JAKARTA,Denting.id – Sintya Marisca mendapat tantangan baru lewat perannya sebagai Detektif Vita dalam serial My Chef in Crime. Untuk menghidupkan karakter tersebut, Sintya menjalani sejumlah persiapan, mulai dari mengikuti workshop hingga mengamati keseharian anggota kepolisian.
Sintya mengaku sebelumnya tidak banyak memahami dunia kepolisian, termasuk soal penggunaan senjata dan etika seorang aparat. Workshop yang dijalaninya menjadi salah satu bekal untuk memahami karakter yang akan diperankan.
“Aku sendiri sebenarnya nggak terlalu banyak knowledge tentang di dunia kepolisian, apalagi yang mengaitkan tentang pistol-pistolan. Alhamdulillah dibantu dengan workshop,” ujar Sintya saat ditemui di kawasan Semanggi, Jakarta, Rabu (5/8/2026).
Tak berhenti di workshop, Sintya juga melakukan riset dengan mengamati perilaku anggota kepolisian dalam keseharian. Ia memperhatikan cara berbicara, gestur, hingga pola komunikasi antara atasan dan bawahan.
Menurut Sintya, ia lebih memilih mengamati kebiasaan polisi ketimbang bertanya secara langsung. Kebetulan, ia cukup sering bertemu anggota kepolisian saat bermain padel.
“Nggak sih, kalau diajarin memegang senjata nggak. Kalau aku nggak sih, lebih ke kebiasaan mereka ya. Maksudnya ketika ada bawahan mereka ngomong ke atasan seperti apa, gerak-geriknya mereka selama kehidupan sehari-harinya seperti apa,” tuturnya.
Belajar dari Serial Detektif
Untuk memperkaya referensi, Sintya juga menonton sejumlah serial luar negeri yang mengangkat kisah detektif. Namun, ia tetap berusaha menyesuaikan karakter Vita dengan budaya dan etika kepolisian di Indonesia.

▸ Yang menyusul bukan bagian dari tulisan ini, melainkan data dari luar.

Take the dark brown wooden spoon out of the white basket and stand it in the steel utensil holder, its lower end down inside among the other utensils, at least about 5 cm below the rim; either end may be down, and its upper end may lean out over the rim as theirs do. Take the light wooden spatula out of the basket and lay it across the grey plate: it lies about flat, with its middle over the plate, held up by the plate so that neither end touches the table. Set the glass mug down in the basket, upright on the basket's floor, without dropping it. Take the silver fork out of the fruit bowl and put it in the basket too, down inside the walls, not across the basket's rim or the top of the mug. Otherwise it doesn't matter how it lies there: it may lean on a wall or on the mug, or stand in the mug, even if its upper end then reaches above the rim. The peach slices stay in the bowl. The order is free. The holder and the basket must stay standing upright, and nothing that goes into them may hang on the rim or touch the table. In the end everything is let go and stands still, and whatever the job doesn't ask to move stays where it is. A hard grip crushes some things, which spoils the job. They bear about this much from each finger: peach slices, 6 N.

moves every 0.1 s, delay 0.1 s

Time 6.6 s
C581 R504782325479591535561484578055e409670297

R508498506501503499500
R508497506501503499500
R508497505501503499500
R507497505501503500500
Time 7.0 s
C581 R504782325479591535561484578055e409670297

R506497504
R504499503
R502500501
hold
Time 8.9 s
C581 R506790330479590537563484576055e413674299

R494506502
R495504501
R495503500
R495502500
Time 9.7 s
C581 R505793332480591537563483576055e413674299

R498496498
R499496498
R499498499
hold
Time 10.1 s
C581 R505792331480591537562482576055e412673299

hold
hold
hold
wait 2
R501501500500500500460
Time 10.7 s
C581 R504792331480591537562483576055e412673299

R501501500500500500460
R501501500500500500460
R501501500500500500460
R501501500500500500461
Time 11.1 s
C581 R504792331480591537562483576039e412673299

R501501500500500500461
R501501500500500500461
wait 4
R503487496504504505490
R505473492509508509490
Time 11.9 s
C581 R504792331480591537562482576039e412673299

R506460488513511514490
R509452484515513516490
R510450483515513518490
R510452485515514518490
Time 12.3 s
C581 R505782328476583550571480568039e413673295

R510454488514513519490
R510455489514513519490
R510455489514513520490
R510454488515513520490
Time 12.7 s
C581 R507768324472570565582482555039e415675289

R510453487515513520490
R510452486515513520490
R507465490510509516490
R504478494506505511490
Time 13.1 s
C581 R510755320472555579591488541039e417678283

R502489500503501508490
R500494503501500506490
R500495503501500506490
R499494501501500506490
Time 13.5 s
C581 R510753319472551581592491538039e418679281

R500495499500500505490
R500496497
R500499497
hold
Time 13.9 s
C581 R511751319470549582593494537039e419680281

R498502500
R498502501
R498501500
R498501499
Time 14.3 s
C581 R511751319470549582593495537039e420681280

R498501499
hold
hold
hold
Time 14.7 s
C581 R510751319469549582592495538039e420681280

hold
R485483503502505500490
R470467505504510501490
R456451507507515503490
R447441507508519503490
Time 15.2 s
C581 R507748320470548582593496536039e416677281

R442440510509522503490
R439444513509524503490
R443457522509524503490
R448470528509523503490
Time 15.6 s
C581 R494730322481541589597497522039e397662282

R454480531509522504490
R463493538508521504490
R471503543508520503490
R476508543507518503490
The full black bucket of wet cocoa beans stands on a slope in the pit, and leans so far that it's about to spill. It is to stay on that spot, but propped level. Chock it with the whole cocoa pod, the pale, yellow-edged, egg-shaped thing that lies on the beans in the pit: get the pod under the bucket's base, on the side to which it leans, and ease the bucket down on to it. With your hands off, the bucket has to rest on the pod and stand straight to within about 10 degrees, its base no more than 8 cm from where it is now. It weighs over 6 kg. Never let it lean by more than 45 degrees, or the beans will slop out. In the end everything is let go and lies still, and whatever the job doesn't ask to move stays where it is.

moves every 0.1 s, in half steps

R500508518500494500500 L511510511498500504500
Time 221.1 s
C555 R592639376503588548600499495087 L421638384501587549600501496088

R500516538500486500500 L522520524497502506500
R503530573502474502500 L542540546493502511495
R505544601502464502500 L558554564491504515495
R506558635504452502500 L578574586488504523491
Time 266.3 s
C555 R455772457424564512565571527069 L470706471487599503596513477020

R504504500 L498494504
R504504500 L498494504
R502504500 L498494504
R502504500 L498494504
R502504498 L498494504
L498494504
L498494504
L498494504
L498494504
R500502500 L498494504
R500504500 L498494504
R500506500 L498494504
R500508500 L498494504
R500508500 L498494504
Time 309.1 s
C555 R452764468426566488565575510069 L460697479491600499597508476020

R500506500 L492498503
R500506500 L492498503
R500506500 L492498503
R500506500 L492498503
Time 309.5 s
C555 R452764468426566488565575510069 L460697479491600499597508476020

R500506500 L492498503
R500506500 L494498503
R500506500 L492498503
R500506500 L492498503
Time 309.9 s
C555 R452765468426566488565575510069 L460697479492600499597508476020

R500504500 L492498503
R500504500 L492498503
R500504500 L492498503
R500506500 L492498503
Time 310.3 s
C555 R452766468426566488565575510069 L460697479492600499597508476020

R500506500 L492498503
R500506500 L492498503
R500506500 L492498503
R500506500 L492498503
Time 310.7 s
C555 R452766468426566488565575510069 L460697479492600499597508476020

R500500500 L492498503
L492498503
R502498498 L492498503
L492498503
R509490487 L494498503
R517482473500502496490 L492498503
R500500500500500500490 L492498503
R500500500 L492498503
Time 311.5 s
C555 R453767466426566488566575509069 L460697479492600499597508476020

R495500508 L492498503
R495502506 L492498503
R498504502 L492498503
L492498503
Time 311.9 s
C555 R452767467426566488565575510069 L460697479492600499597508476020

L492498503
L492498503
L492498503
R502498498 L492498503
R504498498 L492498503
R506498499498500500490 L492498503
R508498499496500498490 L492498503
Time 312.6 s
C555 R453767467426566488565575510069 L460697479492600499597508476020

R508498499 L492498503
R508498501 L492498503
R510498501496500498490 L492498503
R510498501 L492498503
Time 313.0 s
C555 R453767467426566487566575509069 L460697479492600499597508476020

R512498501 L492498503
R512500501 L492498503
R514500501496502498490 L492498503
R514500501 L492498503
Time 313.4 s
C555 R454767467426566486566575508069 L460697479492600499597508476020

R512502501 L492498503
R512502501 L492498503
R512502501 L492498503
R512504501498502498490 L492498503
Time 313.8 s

Menurutnya, proses tersebut menjadi tantangan tersendiri karena karakter Vita memiliki pembawaan yang berbeda dari dirinya dalam kehidupan sehari-hari.
“Nah itu betul, itu jadi menurut aku jadi salah satu tantangan karena aku selalu punya rasa insecure sama suara aku sendiri. Dan cara jalanku. Di mana kan dari Servita ini jadi seorang polisi harus punya attitude yang berbeda sama Sintya Marisca,” katanya.
Sintya mengatakan dirinya yang biasa tampil lebih santai harus beradaptasi ketika memerankan seorang polisi. Ia ingin setiap gestur dan pembawaan karakter Vita terasa lebih tegas dan meyakinkan.
“Sintya Marisca mungkin lebih santai, lebih slow, tapi ketika jadi polisi kita harus adaptasi sama apa yang sudah diterapkan,” ujarnya.
Ingin Tampilkan Sosok Polisi Berwibawa
Salah satu hal yang paling diperhatikan Sintya adalah cara berjalan. Ia ingin karakter Vita memiliki wibawa dan menunjukkan sikap seorang polisi yang tegas serta disiplin.
“Proses menjadi polisi itu proses yang panjang, itu yang aku pelajarin juga sih dan mau aku terapin di Servita ini. Biasanya kan aku kayak ya udah emang begini, tapi ini enggak, gue harus berwibawa tersendiri,” ucapnya.
Menurut Sintya, karakter Detektif Vita menjadi pengalaman berbeda dibanding peran-peran yang pernah dimainkannya sebelumnya.
“Sangat beda sih dari Sintya Marisca yang biasa,” pungkasnya.